По государственному устройству Тикитакия, как и моя страна, является конституционной монархией. Но вот зачем им это все: король, правительство, парламент, чиновники – я так до конца и не понял. Сложность государственного устройства есть мера взаимного недоверия сограждан и недоверия правителей к своим подданным. У тикитаков же в этом отношении все более чем благополучно: даже если бы кто и захотел сжулить, словчить, объегорить ближнего, он не сможет это сделать – все на виду, каждый человек – открытая книга. В силу этой открытости, ясности отношений им всегда легко договориться, прийти ко взаимопониманию, даже организоваться для коллективных действий; взять хотя бы тот же отряд самообороны – зеркала свои, лошади свои… и вдовы свои. Или вспомнить их способ дальней взаимосвязи, который далеко превосходит почту и не нуждается в попечении государства, Тем не менее существует (в силу того, что существовала раньше) деятельность, состоящая в том, чтобы возвыситься и набить себе цену. Общая схема такова: правительство запрещает, король запреты отменяет, парламент то и другое обсуждает (и нередко осуждает); народ относится ко всему этому благодушно и делает свое.

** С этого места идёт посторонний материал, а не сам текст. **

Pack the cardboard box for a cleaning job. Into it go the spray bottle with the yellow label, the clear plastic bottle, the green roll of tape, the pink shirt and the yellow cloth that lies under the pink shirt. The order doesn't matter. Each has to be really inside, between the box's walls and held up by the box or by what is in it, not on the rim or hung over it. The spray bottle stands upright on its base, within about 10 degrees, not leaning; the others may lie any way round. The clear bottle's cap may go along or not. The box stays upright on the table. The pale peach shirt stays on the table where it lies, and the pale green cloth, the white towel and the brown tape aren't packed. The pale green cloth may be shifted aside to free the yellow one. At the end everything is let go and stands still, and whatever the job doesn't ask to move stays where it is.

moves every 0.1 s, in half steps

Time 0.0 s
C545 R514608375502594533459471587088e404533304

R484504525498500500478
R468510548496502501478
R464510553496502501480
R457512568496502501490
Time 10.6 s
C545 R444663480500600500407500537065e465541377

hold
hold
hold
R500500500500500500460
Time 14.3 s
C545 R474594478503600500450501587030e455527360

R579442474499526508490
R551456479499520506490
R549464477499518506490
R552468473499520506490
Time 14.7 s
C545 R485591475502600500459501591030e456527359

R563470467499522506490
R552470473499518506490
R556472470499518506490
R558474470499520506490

Здание парламента находилось рядом с рынком, я после дел захаживал иногда – поглядеть, послушать. Парламент был однопалатный, но политических партий, представленных в нем, было куда больше, чем в Англии. Все они защищали интересы не какого-то сословия, а – определенного органа в теле тикитаков. Самой влиятельной была коалиция «Мозгляки-кровавики за прогресс, а все остальные сволочи»; их напору уступала даже всеми уважаемая партия «Лимфа», – на последних выборах ее кандидаты понесли поражение из-за своей повышенной прозрачности, делавшей их практически невидимыми. Наиболее консервативной считается партия «Задний ум», представляющая интересы кишечника, крестца и половых органов. Довольно влиятельна партия УГН (ухо, горло, нос), но ее позиции ослаблены раздором между тремя секциями. Есть легочники, желудочники, скелетники, железняки-секреторники… и так вплоть до весьма радикальной группы «Левый голеностоп», представленной в парламенте, впрочем, лишь одним депутатом.

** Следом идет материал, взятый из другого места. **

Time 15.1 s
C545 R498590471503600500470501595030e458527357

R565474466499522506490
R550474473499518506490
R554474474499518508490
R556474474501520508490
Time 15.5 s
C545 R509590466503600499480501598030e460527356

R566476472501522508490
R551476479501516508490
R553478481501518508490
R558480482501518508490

Поглядеть было на что: у депутатов каждой партии приливом крови или введением красителей были ярко выделены свои органы. Легочники, кроме того, выделяли себя цветными дымами, а желудочники и кишечники (заднеумники) – заглатыванием яркой ПМУ – Пищи Многократного Употребления. Выступления парламентариев уменьшали мою ностальгию; особенно в тех случаях, когда кто-либо из них сегодня гвоздил правительство за недостаточное внимание к желудкам тикитаков, а назавтра, перейдя к скелетникам, призывал островитян не обременять себя лишней пищей, дабы не пострадала осанка, – я чувствовал себя почти как в Лондоне.